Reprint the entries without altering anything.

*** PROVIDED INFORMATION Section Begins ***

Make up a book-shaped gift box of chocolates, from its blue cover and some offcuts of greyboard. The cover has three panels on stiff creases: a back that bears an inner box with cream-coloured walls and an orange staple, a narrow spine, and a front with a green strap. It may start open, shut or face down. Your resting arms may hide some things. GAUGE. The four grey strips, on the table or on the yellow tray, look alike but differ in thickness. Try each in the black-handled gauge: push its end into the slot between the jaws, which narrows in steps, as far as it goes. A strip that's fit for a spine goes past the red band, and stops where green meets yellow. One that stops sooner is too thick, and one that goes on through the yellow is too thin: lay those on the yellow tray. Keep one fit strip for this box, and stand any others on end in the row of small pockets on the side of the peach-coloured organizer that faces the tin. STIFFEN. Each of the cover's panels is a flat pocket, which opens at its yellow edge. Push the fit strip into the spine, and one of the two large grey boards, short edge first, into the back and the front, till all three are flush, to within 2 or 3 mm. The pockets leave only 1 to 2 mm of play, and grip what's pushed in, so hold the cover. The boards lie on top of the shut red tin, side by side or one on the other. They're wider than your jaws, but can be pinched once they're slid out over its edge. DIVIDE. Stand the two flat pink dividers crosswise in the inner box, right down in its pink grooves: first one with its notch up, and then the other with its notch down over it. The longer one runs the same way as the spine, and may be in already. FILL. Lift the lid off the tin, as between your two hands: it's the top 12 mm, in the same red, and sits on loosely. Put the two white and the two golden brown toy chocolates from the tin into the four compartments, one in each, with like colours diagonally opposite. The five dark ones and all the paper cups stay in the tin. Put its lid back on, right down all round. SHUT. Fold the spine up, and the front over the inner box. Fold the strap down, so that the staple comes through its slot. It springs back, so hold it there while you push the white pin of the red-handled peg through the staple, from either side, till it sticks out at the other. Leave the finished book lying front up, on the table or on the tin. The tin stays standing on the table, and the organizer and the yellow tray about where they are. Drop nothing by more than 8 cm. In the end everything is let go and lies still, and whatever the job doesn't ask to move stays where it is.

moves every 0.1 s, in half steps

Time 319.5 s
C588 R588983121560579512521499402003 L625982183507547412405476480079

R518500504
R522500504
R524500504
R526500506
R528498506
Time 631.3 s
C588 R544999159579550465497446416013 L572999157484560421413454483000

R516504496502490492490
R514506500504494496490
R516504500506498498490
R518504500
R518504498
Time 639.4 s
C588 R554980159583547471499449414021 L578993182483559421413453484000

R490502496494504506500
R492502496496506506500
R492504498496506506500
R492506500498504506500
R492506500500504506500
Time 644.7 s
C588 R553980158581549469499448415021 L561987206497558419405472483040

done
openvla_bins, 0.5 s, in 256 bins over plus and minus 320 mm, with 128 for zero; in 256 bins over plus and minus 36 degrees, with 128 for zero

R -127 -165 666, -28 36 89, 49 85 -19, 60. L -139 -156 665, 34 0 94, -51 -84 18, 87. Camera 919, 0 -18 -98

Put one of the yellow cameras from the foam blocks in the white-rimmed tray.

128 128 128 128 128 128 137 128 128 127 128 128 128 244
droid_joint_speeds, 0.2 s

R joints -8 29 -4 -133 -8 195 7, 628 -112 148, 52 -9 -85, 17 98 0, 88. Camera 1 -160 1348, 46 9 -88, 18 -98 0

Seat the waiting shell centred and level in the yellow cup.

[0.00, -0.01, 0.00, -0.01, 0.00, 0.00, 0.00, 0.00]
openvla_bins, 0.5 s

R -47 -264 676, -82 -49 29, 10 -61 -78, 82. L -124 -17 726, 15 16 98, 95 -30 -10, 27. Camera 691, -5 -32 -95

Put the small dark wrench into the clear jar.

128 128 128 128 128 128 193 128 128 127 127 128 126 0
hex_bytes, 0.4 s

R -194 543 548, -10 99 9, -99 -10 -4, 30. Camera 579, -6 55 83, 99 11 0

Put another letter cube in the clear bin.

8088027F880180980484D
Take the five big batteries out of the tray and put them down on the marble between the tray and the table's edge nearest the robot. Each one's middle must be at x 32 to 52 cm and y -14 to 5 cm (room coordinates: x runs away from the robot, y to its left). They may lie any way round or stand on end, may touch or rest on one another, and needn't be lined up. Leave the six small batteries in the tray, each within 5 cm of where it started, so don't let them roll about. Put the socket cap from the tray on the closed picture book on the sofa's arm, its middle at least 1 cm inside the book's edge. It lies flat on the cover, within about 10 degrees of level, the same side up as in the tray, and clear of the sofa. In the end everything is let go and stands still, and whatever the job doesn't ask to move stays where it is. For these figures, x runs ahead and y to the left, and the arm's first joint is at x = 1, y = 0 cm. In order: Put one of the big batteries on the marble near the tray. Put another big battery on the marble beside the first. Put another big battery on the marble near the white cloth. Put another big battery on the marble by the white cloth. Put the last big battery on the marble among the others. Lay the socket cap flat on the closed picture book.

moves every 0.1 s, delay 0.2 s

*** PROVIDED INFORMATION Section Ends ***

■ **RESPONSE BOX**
Make up a book-shaped gift box of chocolates, from its blue cover and some offcuts of greyboard. The cover has three panels on stiff creases: a back that bears an inner box with cream-coloured walls and an orange staple, a narrow spine, and a front with a green strap. It may start open, shut or face down. Your resting arms may hide some things. GAUGE. The four grey strips, on the table or on the yellow tray, look alike but differ in thickness. Try each in the black-handled gauge: push its end into the slot between the jaws, which narrows in steps, as far as it goes. A strip that's fit for a spine goes past the red band, and stops where green meets yellow. One that stops sooner is too thick, and one that goes on through the yellow is too thin: lay those on the yellow tray. Keep one fit strip for this box, and stand any others on end in the row of small pockets on the side of the peach-coloured organizer that faces the tin. STIFFEN. Each of the cover's panels is a flat pocket, which opens at its yellow edge. Push the fit strip into the spine, and one of the two large grey boards, short edge first, into the back and the front, till all three are flush, to within 2 or 3 mm. The pockets leave only 1 to 2 mm of play, and grip what's pushed in, so hold the cover. The boards lie on top of the shut red tin, side by side or one on the other. They're wider than your jaws, but can be pinched once they're slid out over its edge. DIVIDE. Stand the two flat pink dividers crosswise in the inner box, right down in its pink grooves: first one with its notch up, and then the other with its notch down over it. The longer one runs the same way as the spine, and may be in already. FILL. Lift the lid off the tin, as between your two hands: it's the top 12 mm, in the same red, and sits on loosely. Put the two white and the two golden brown toy chocolates from the tin into the four compartments, one in each, with like colours diagonally opposite. The five dark ones and all the paper cups stay in the tin. Put its lid back on, right down all round. SHUT. Fold the spine up, and the front over the inner box. Fold the strap down, so that the staple comes through its slot. It springs back, so hold it there while you push the white pin of the red-handled peg through the staple, from either side, till it sticks out at the other. Leave the finished book lying front up, on the table or on the tin. The tin stays standing on the table, and the organizer and the yellow tray about where they are. Drop nothing by more than 8 cm. In the end everything is let go and lies still, and whatever the job doesn't ask to move stays where it is.

moves every 0.1 s, in half steps

Time 319.5 s
C588 R588983121560579512521499402003 L625982183507547412405476480079

R518500504
R522500504
R524500504
R526500506
R528498506
Time 631.3 s
C588 R544999159579550465497446416013 L572999157484560421413454483000

R516504496502490492490
R514506500504494496490
R516504500506498498490
R518504500
R518504498
Time 639.4 s
C588 R554980159583547471499449414021 L578993182483559421413453484000

R490502496494504506500
R492502496496506506500
R492504498496506506500
R492506500498504506500
R492506500500504506500
Time 644.7 s
C588 R553980158581549469499448415021 L561987206497558419405472483040

done
openvla_bins, 0.5 s, in 256 bins over plus and minus 320 mm, with 128 for zero; in 256 bins over plus and minus 36 degrees, with 128 for zero

R -127 -165 666, -28 36 89, 49 85 -19, 60. L -139 -156 665, 34 0 94, -51 -84 18, 87. Camera 919, 0 -18 -98

Put one of the yellow cameras from the foam blocks in the white-rimmed tray.

128 128 128 128 128 128 137 128 128 127 128 128 128 244
droid_joint_speeds, 0.2 s

R joints -8 29 -4 -133 -8 195 7, 628 -112 148, 52 -9 -85, 17 98 0, 88. Camera 1 -160 1348, 46 9 -88, 18 -98 0

Seat the waiting shell centred and level in the yellow cup.

[0.00, -0.01, 0.00, -0.01, 0.00, 0.00, 0.00, 0.00]
openvla_bins, 0.5 s

R -47 -264 676, -82 -49 29, 10 -61 -78, 82. L -124 -17 726, 15 16 98, 95 -30 -10, 27. Camera 691, -5 -32 -95

Put the small dark wrench into the clear jar.

128 128 128 128 128 128 193 128 128 127 127 128 126 0
hex_bytes, 0.4 s

R -194 543 548, -10 99 9, -99 -10 -4, 30. Camera 579, -6 55 83, 99 11 0

Put another letter cube in the clear bin.

8088027F880180980484D
Take the five big batteries out of the tray and put them down on the marble between the tray and the table's edge nearest the robot. Each one's middle must be at x 32 to 52 cm and y -14 to 5 cm (room coordinates: x runs away from the robot, y to its left). They may lie any way round or stand on end, may touch or rest on one another, and needn't be lined up. Leave the six small batteries in the tray, each within 5 cm of where it started, so don't let them roll about. Put the socket cap from the tray on the closed picture book on the sofa's arm, its middle at least 1 cm inside the book's edge. It lies flat on the cover, within about 10 degrees of level, the same side up as in the tray, and clear of the sofa. In the end everything is let go and stands still, and whatever the job doesn't ask to move stays where it is. For these figures, x runs ahead and y to the left, and the arm's first joint is at x = 1, y = 0 cm. In order: Put one of the big batteries on the marble near the tray. Put another big battery on the marble beside the first. Put another big battery on the marble near the white cloth. Put another big battery on the marble by the white cloth. Put the last big battery on the marble among the others. Lay the socket cap flat on the closed picture book.

moves every 0.1 s, delay 0.2 s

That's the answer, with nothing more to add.